CHAI Paper Published in ICLR Proceedings

21 Apr 2019

​Xinlei Pan, Weiyao Wang, Xiaoshuai Zhang, Bo Li,
Jinfeng Yi, and Dawn Song’s paper How You Act Tells a Lot: Privacy-Leaking Attack on Deep Reinforcement Learning was accepted to the International Conference on Autonomous Agents and Multiagent Systems (AAMAS) 2019 conference. The abstract is provided below:

Machine learning has been widely applied to various applications, some of which involve training with privacy-sensitive data. A modest number of data breaches have been studied, including credit
card information in natural language data and identities from face dataset. However, most of these studies focus on supervised learning models. As deep reinforcement learning (DRL) has been deployed
in a number of real-world systems, such as indoor robot navigation, whether trained DRL policies can leak private information requires
in-depth study. To explore such privacy breaches in general, we mainly propose two methods: environment dynamics search via genetic algorithm and candidate inference based on shadow policies.
We conduct extensive experiments to demonstrate such privacy vulnerabilities in DRL under various settings. We leverage the proposed algorithms to infer floor plans from some trained Grid World
navigation DRL agents with LiDAR perception.
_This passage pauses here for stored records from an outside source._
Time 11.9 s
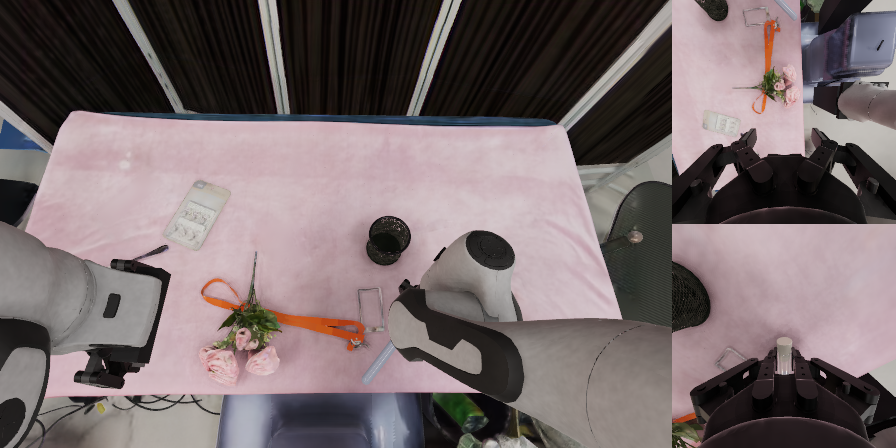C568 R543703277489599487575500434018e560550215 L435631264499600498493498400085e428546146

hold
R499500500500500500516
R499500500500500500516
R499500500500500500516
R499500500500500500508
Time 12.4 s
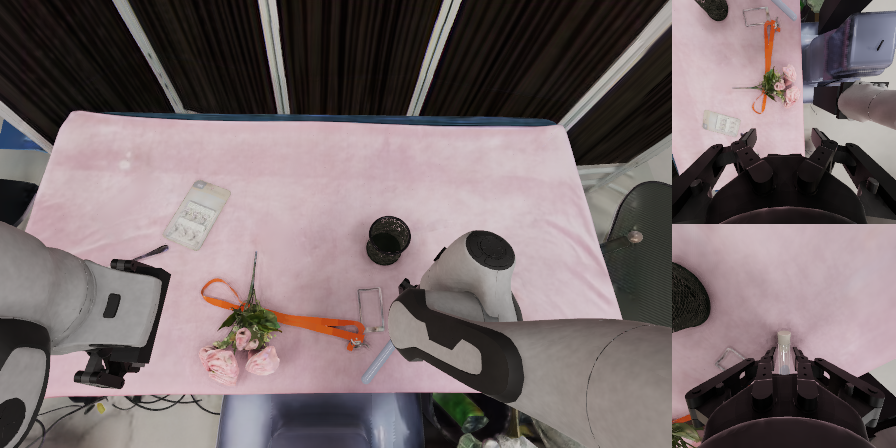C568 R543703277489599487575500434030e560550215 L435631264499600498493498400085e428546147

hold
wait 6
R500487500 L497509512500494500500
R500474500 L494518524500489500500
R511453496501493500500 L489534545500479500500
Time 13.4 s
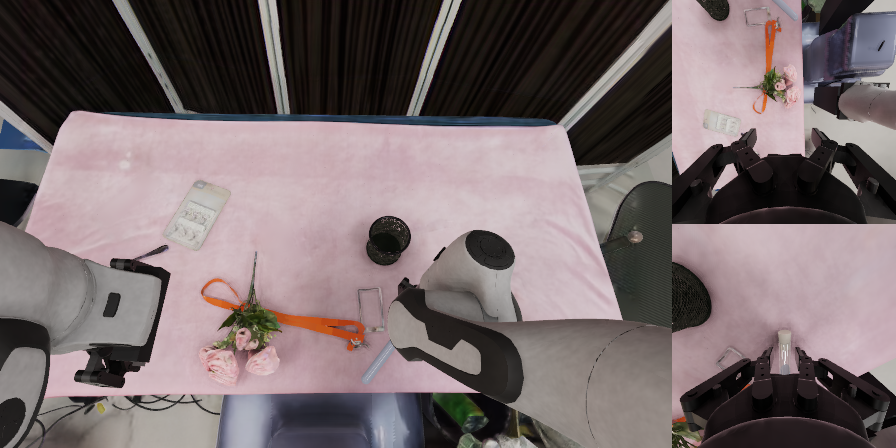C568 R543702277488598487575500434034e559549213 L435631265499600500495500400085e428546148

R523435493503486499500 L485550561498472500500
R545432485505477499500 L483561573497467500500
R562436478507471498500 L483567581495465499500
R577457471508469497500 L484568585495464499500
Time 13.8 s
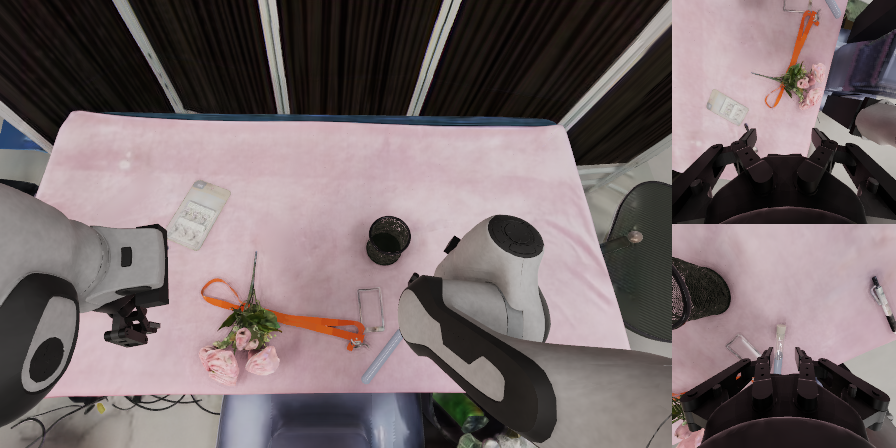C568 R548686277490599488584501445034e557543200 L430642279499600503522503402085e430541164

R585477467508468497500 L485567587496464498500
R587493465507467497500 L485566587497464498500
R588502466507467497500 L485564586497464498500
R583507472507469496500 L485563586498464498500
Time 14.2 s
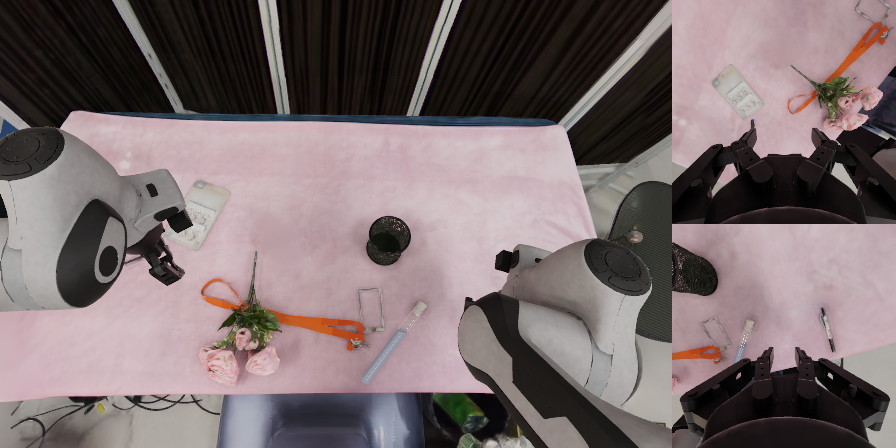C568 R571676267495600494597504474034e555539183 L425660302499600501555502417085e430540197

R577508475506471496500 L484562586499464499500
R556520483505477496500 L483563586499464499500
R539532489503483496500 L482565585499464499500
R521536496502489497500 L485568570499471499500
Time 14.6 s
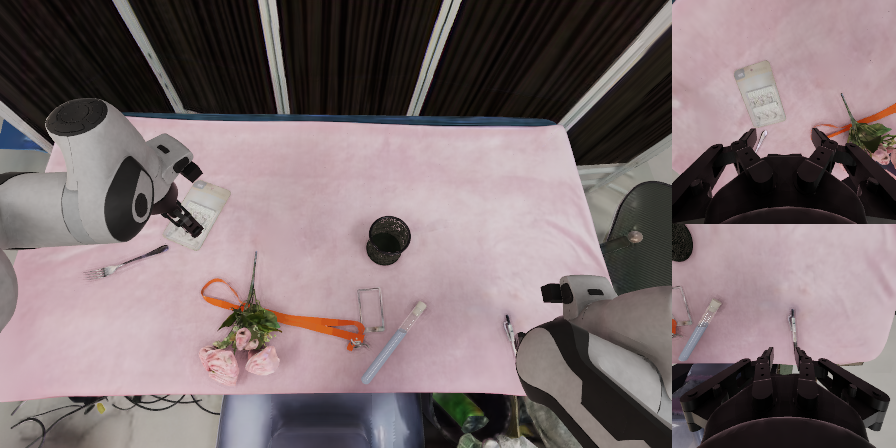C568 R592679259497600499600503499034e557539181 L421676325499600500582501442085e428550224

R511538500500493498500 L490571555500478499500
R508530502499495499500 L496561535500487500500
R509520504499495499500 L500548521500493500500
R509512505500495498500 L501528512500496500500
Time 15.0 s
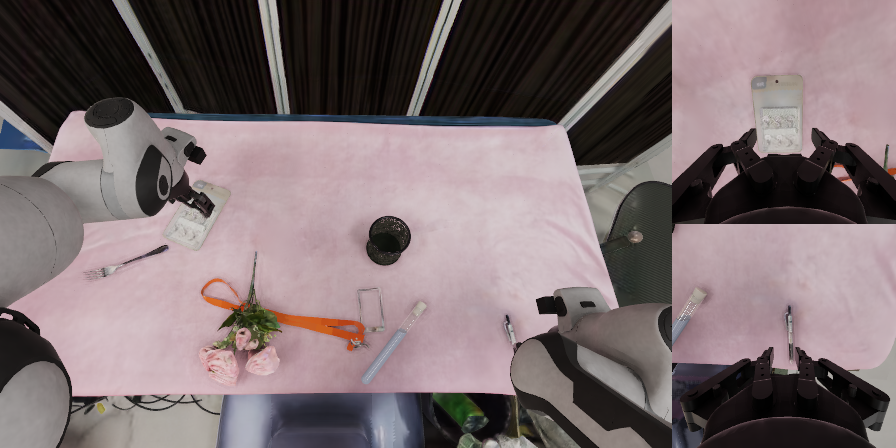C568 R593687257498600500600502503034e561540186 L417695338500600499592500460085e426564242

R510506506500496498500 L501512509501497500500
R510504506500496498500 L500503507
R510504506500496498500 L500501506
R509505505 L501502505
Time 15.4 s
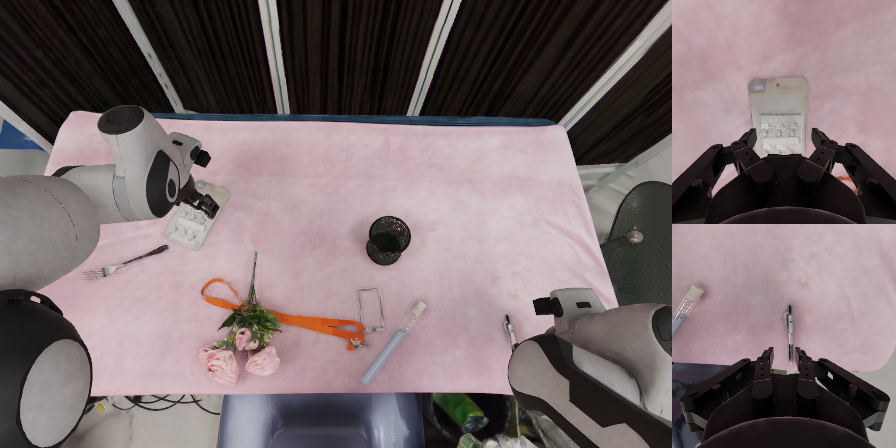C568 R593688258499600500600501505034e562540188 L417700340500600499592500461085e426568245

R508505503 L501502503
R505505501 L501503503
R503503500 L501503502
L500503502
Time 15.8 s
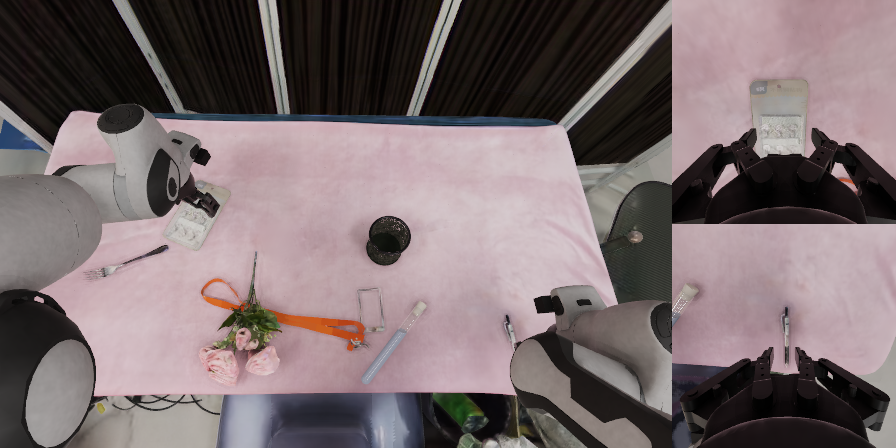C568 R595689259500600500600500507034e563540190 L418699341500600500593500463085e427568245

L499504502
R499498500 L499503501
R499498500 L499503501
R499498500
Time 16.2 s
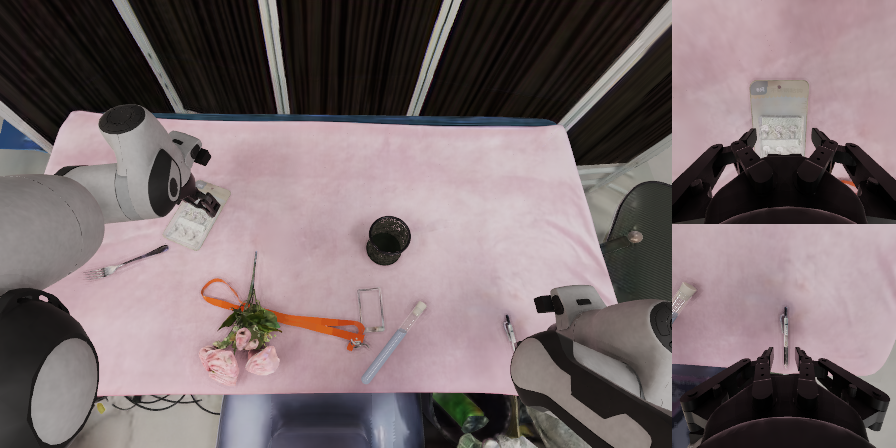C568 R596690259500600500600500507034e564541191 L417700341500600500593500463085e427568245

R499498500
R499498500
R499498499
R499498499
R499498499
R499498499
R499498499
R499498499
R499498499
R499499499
The proposed algorithm can correctly infer most of the floor plans and reaches an average recovery rate of 95.83% using policy gradient trained
agents. In addition, we are able to recover the robot configuration in continuous control environments and an autonomous driving
simulator with high accuracy. To the best of our knowledge, this is the first work to investigate privacy leakage in DRL settings and we
show that DRL-based agents do potentially leak privacy-sensitive information from the trained policies.